I'm not sure why this story hit me differently today (as opposed to the thousands of other times I've heard/read it) but it did. Maybe it's the New Living Translation. I got to thinking about that last servant guy who was entrusted with just one talent of his master's money. The servant buried the money and did nothing, which resulted in the master being pretty upset. And by pretty upset I mean calling him a "wicked, lazy, worthless servant" who was then thrown outside into the darkness where there will be "weeping and gnashing of teeth." Seems harsh but that's how a lot of the parables are - extreme. Extreme tends to drive the point home more effectively.

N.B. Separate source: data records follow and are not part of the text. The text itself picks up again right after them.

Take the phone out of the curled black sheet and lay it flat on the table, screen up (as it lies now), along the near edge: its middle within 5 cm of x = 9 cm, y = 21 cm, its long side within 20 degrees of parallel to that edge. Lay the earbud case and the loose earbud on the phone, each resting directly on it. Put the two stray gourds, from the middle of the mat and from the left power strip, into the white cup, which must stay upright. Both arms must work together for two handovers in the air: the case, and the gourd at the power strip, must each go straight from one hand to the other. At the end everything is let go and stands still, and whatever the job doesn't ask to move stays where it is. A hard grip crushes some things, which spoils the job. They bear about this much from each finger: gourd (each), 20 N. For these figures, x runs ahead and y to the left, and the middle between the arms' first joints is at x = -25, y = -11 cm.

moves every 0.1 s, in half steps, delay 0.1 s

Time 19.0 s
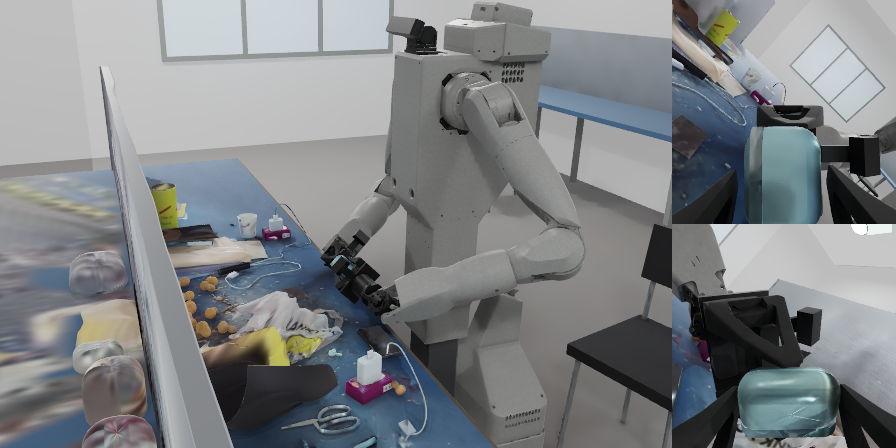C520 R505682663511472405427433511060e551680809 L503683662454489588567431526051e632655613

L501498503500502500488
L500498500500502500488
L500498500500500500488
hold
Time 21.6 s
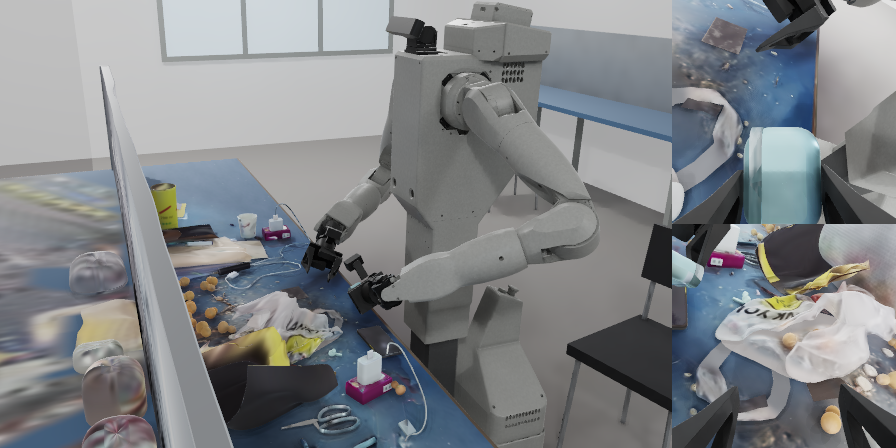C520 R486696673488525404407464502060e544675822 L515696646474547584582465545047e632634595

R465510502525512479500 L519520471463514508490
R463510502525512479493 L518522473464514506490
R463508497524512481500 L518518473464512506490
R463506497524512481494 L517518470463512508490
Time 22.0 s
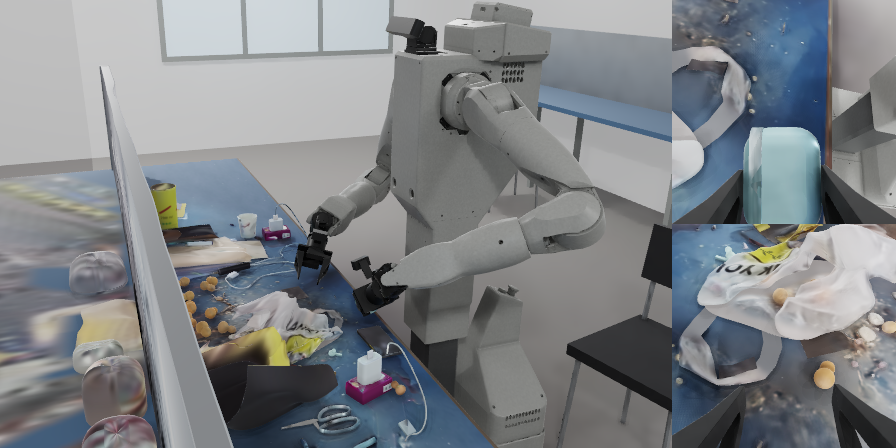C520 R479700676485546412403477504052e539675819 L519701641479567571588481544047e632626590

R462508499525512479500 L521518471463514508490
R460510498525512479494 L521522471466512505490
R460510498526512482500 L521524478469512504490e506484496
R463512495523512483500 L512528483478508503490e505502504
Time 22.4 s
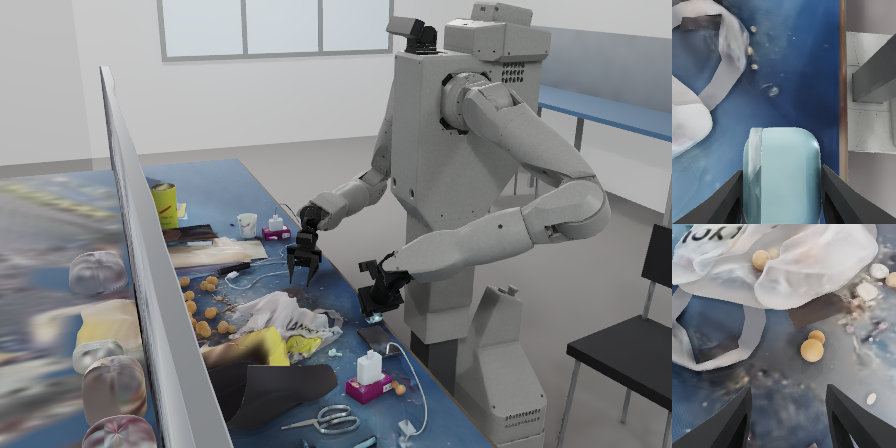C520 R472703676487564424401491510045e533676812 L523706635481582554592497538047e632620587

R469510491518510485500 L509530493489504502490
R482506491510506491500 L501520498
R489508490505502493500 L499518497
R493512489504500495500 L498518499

OK so God is the master, I am the servant, God has entrusted me with "talents" (literal talents, my personality, abilities, the money I earn using those abilities, etc.) and I am called to be a "good steward" of the things God has given me. It all came from Him and all belongs to Him anyhow (just as we see in the parable) so what am I choosing to do with it? Which of the servants am I most like?

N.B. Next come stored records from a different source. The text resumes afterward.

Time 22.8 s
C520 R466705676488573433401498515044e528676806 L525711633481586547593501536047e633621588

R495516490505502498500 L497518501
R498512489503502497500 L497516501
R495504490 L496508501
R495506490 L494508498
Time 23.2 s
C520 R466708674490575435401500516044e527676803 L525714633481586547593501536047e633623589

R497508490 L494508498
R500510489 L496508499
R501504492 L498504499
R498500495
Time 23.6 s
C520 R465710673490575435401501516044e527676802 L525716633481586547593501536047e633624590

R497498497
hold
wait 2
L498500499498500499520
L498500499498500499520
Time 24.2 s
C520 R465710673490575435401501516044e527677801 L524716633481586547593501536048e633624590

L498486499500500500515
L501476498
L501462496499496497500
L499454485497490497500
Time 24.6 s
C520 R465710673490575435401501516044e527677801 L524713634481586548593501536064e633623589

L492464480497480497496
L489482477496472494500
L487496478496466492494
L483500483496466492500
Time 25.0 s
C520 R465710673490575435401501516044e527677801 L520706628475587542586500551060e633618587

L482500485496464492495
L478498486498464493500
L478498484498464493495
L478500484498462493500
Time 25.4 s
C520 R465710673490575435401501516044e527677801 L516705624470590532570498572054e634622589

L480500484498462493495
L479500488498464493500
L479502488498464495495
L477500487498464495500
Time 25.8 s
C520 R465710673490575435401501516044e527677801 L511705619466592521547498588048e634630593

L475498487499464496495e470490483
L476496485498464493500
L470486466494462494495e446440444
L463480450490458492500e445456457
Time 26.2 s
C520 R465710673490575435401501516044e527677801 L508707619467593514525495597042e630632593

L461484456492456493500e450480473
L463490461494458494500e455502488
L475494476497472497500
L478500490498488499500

Here's what hit me: the worst servant merely held onto the money and did nothing but sit on it. He was severely treated because of it. The master said even what he had would be taken away! What on earth would have happened if the master returned to discover that the servant had not only spent every last bit of the money but also had incurred three times the amount in debt?! OK, now how much debt am I in today? (I'm talking all financial right now.) How have I chosen to manage the resources that have been given to me? Is there ever a good enough cause or reason to spend money I don't have? I'm not talking about the home we own; I'm talking about my daily priorities, the choice for instant gratification vs. long term satisfaction.


I heard a quote a while back from someone whose name I don't remember, "if I don't have the cash for it, it's not meant for me." Very wise words.


From what I've seen from observing the people in my life, waiting for God to give me more money (as the master did to the servants who used their talents wisely) is always better than spending money I don't have "for a good cause" or finding other reasons that justify what I want to selfishly or self-righteously carry out.


Because, of course, "...the borrower is a servant to the lender." Proverbs 22:7


If I'm enslaved (payment is DUE!) to whoever lent me the money (Visa, Mastercard, Discover, American Express) then the freedom I have to use my money for God and His glory is severely limited.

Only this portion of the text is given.